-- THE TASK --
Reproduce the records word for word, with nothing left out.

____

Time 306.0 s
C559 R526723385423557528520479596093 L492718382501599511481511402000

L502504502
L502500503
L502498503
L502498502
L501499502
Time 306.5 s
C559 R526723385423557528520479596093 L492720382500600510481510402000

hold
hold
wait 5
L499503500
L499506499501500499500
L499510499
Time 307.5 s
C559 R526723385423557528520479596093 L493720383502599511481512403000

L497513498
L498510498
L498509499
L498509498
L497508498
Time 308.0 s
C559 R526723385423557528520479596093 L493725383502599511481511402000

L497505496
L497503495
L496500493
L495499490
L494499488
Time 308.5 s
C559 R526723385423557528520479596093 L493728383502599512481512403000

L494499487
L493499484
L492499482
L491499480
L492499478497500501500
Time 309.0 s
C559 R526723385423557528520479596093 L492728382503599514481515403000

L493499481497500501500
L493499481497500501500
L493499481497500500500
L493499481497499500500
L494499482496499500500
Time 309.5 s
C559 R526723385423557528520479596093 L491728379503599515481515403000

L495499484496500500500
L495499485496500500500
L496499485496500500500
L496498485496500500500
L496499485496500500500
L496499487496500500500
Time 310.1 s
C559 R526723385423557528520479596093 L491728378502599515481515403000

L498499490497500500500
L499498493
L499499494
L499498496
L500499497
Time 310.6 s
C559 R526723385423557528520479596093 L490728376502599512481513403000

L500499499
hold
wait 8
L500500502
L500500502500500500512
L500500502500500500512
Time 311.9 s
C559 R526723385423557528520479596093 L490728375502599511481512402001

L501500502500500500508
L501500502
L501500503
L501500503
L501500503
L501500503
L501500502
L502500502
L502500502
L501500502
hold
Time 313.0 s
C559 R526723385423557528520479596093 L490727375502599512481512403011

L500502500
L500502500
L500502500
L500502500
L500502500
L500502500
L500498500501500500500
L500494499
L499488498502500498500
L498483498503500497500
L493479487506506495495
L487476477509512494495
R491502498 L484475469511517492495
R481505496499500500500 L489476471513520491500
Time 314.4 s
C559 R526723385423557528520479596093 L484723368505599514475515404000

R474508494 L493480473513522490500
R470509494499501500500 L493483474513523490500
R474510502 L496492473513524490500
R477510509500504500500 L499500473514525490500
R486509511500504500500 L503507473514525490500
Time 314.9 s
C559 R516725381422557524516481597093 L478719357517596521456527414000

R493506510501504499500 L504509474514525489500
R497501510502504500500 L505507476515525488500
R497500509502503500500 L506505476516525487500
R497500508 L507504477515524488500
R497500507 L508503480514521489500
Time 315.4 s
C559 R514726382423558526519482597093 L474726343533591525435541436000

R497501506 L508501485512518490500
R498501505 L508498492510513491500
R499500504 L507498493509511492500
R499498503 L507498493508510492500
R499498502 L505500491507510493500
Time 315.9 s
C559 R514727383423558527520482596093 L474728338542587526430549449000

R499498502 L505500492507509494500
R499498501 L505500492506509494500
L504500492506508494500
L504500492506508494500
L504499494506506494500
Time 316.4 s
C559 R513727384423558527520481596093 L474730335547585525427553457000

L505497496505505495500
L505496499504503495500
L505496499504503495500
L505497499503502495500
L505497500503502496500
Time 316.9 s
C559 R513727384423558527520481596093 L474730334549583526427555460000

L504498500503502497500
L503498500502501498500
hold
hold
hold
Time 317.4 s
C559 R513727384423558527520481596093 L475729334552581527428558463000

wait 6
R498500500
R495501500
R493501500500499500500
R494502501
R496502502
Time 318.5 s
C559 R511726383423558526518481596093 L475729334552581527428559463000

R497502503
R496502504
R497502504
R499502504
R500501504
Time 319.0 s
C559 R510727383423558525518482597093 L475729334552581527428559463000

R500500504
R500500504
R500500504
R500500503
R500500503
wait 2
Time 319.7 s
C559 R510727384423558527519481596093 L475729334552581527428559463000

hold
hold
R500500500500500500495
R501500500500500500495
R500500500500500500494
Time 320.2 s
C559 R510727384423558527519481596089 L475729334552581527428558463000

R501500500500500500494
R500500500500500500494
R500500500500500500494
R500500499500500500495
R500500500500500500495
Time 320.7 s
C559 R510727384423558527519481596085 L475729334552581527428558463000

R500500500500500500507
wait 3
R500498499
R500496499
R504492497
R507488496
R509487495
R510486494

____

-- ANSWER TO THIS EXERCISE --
Time 306.0 s
C559 R526723385423557528520479596093 L492718382501599511481511402000

L502504502
L502500503
L502498503
L502498502
L501499502
Time 306.5 s
C559 R526723385423557528520479596093 L492720382500600510481510402000

hold
hold
wait 5
L499503500
L499506499501500499500
L499510499
Time 307.5 s
C559 R526723385423557528520479596093 L493720383502599511481512403000

L497513498
L498510498
L498509499
L498509498
L497508498
Time 308.0 s
C559 R526723385423557528520479596093 L493725383502599511481511402000

L497505496
L497503495
L496500493
L495499490
L494499488
Time 308.5 s
C559 R526723385423557528520479596093 L493728383502599512481512403000

L494499487
L493499484
L492499482
L491499480
L492499478497500501500
Time 309.0 s
C559 R526723385423557528520479596093 L492728382503599514481515403000

L493499481497500501500
L493499481497500501500
L493499481497500500500
L493499481497499500500
L494499482496499500500
Time 309.5 s
C559 R526723385423557528520479596093 L491728379503599515481515403000

L495499484496500500500
L495499485496500500500
L496499485496500500500
L496498485496500500500
L496499485496500500500
L496499487496500500500
Time 310.1 s
C559 R526723385423557528520479596093 L491728378502599515481515403000

L498499490497500500500
L499498493
L499499494
L499498496
L500499497
Time 310.6 s
C559 R526723385423557528520479596093 L490728376502599512481513403000

L500499499
hold
wait 8
L500500502
L500500502500500500512
L500500502500500500512
Time 311.9 s
C559 R526723385423557528520479596093 L490728375502599511481512402001

L501500502500500500508
L501500502
L501500503
L501500503
L501500503
L501500503
L501500502
L502500502
L502500502
L501500502
hold
Time 313.0 s
C559 R526723385423557528520479596093 L490727375502599512481512403011

L500502500
L500502500
L500502500
L500502500
L500502500
L500502500
L500498500501500500500
L500494499
L499488498502500498500
L498483498503500497500
L493479487506506495495
L487476477509512494495
R491502498 L484475469511517492495
R481505496499500500500 L489476471513520491500
Time 314.4 s
C559 R526723385423557528520479596093 L484723368505599514475515404000

R474508494 L493480473513522490500
R470509494499501500500 L493483474513523490500
R474510502 L496492473513524490500
R477510509500504500500 L499500473514525490500
R486509511500504500500 L503507473514525490500
Time 314.9 s
C559 R516725381422557524516481597093 L478719357517596521456527414000

R493506510501504499500 L504509474514525489500
R497501510502504500500 L505507476515525488500
R497500509502503500500 L506505476516525487500
R497500508 L507504477515524488500
R497500507 L508503480514521489500
Time 315.4 s
C559 R514726382423558526519482597093 L474726343533591525435541436000

R497501506 L508501485512518490500
R498501505 L508498492510513491500
R499500504 L507498493509511492500
R499498503 L507498493508510492500
R499498502 L505500491507510493500
Time 315.9 s
C559 R514727383423558527520482596093 L474728338542587526430549449000

R499498502 L505500492507509494500
R499498501 L505500492506509494500
L504500492506508494500
L504500492506508494500
L504499494506506494500
Time 316.4 s
C559 R513727384423558527520481596093 L474730335547585525427553457000

L505497496505505495500
L505496499504503495500
L505496499504503495500
L505497499503502495500
L505497500503502496500
Time 316.9 s
C559 R513727384423558527520481596093 L474730334549583526427555460000

L504498500503502497500
L503498500502501498500
hold
hold
hold
Time 317.4 s
C559 R513727384423558527520481596093 L475729334552581527428558463000

wait 6
R498500500
R495501500
R493501500500499500500
R494502501
R496502502
Time 318.5 s
C559 R511726383423558526518481596093 L475729334552581527428559463000

R497502503
R496502504
R497502504
R499502504
R500501504
Time 319.0 s
C559 R510727383423558525518482597093 L475729334552581527428559463000

R500500504
R500500504
R500500504
R500500503
R500500503
wait 2
Time 319.7 s
C559 R510727384423558527519481596093 L475729334552581527428559463000

hold
hold
R500500500500500500495
R501500500500500500495
R500500500500500500494
Time 320.2 s
C559 R510727384423558527519481596089 L475729334552581527428558463000

R501500500500500500494
R500500500500500500494
R500500500500500500494
R500500499500500500495
R500500500500500500495
Time 320.7 s
C559 R510727384423558527519481596085 L475729334552581527428558463000

R500500500500500500507
wait 3
R500498499
R500496499
R504492497
R507488496
R509487495
R510486494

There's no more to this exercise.